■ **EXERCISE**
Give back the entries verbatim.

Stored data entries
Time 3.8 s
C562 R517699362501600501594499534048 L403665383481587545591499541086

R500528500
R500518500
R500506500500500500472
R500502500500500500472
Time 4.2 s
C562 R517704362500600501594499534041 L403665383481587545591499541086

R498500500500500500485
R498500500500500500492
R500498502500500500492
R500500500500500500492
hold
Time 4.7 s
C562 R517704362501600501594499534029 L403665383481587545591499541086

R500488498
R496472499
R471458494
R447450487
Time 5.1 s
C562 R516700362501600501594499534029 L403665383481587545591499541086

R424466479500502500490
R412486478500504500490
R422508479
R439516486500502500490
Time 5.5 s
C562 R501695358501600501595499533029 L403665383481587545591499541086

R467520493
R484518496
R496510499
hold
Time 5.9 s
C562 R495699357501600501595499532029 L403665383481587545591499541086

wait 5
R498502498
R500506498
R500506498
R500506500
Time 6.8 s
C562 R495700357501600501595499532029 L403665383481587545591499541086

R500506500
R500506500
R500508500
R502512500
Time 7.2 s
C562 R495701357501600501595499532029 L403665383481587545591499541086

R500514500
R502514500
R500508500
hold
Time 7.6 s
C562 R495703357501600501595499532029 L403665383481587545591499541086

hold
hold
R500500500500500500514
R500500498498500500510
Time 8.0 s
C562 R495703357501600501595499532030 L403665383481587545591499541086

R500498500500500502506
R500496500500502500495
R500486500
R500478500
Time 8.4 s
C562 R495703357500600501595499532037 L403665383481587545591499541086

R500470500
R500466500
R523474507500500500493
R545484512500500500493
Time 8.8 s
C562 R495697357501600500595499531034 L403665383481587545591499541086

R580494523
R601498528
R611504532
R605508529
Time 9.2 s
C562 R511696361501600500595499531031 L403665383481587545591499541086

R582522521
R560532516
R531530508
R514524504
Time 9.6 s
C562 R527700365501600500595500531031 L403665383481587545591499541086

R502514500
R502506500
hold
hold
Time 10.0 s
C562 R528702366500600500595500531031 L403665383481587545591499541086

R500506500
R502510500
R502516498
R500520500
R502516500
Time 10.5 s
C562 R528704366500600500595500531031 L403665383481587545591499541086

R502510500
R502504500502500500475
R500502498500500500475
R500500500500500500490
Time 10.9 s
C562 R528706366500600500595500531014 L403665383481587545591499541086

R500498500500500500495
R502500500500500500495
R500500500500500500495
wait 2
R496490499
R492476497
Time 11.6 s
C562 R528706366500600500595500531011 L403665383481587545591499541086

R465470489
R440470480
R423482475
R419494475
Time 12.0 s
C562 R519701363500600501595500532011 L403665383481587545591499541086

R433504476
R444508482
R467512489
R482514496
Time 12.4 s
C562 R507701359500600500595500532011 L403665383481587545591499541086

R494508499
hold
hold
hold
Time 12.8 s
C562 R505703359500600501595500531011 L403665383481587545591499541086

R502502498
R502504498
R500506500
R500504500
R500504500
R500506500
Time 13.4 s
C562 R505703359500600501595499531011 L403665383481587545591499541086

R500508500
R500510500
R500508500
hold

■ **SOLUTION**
Time 3.8 s
C562 R517699362501600501594499534048 L403665383481587545591499541086

R500528500
R500518500
R500506500500500500472
R500502500500500500472
Time 4.2 s
C562 R517704362500600501594499534041 L403665383481587545591499541086

R498500500500500500485
R498500500500500500492
R500498502500500500492
R500500500500500500492
hold
Time 4.7 s
C562 R517704362501600501594499534029 L403665383481587545591499541086

R500488498
R496472499
R471458494
R447450487
Time 5.1 s
C562 R516700362501600501594499534029 L403665383481587545591499541086

R424466479500502500490
R412486478500504500490
R422508479
R439516486500502500490
Time 5.5 s
C562 R501695358501600501595499533029 L403665383481587545591499541086

R467520493
R484518496
R496510499
hold
Time 5.9 s
C562 R495699357501600501595499532029 L403665383481587545591499541086

wait 5
R498502498
R500506498
R500506498
R500506500
Time 6.8 s
C562 R495700357501600501595499532029 L403665383481587545591499541086

R500506500
R500506500
R500508500
R502512500
Time 7.2 s
C562 R495701357501600501595499532029 L403665383481587545591499541086

R500514500
R502514500
R500508500
hold
Time 7.6 s
C562 R495703357501600501595499532029 L403665383481587545591499541086

hold
hold
R500500500500500500514
R500500498498500500510
Time 8.0 s
C562 R495703357501600501595499532030 L403665383481587545591499541086

R500498500500500502506
R500496500500502500495
R500486500
R500478500
Time 8.4 s
C562 R495703357500600501595499532037 L403665383481587545591499541086

R500470500
R500466500
R523474507500500500493
R545484512500500500493
Time 8.8 s
C562 R495697357501600500595499531034 L403665383481587545591499541086

R580494523
R601498528
R611504532
R605508529
Time 9.2 s
C562 R511696361501600500595499531031 L403665383481587545591499541086

R582522521
R560532516
R531530508
R514524504
Time 9.6 s
C562 R527700365501600500595500531031 L403665383481587545591499541086

R502514500
R502506500
hold
hold
Time 10.0 s
C562 R528702366500600500595500531031 L403665383481587545591499541086

R500506500
R502510500
R502516498
R500520500
R502516500
Time 10.5 s
C562 R528704366500600500595500531031 L403665383481587545591499541086

R502510500
R502504500502500500475
R500502498500500500475
R500500500500500500490
Time 10.9 s
C562 R528706366500600500595500531014 L403665383481587545591499541086

R500498500500500500495
R502500500500500500495
R500500500500500500495
wait 2
R496490499
R492476497
Time 11.6 s
C562 R528706366500600500595500531011 L403665383481587545591499541086

R465470489
R440470480
R423482475
R419494475
Time 12.0 s
C562 R519701363500600501595500532011 L403665383481587545591499541086

R433504476
R444508482
R467512489
R482514496
Time 12.4 s
C562 R507701359500600500595500532011 L403665383481587545591499541086

R494508499
hold
hold
hold
Time 12.8 s
C562 R505703359500600501595500531011 L403665383481587545591499541086

R502502498
R502504498
R500506500
R500504500
R500504500
R500506500
Time 13.4 s
C562 R505703359500600501595499531011 L403665383481587545591499541086

R500508500
R500510500
R500508500
hold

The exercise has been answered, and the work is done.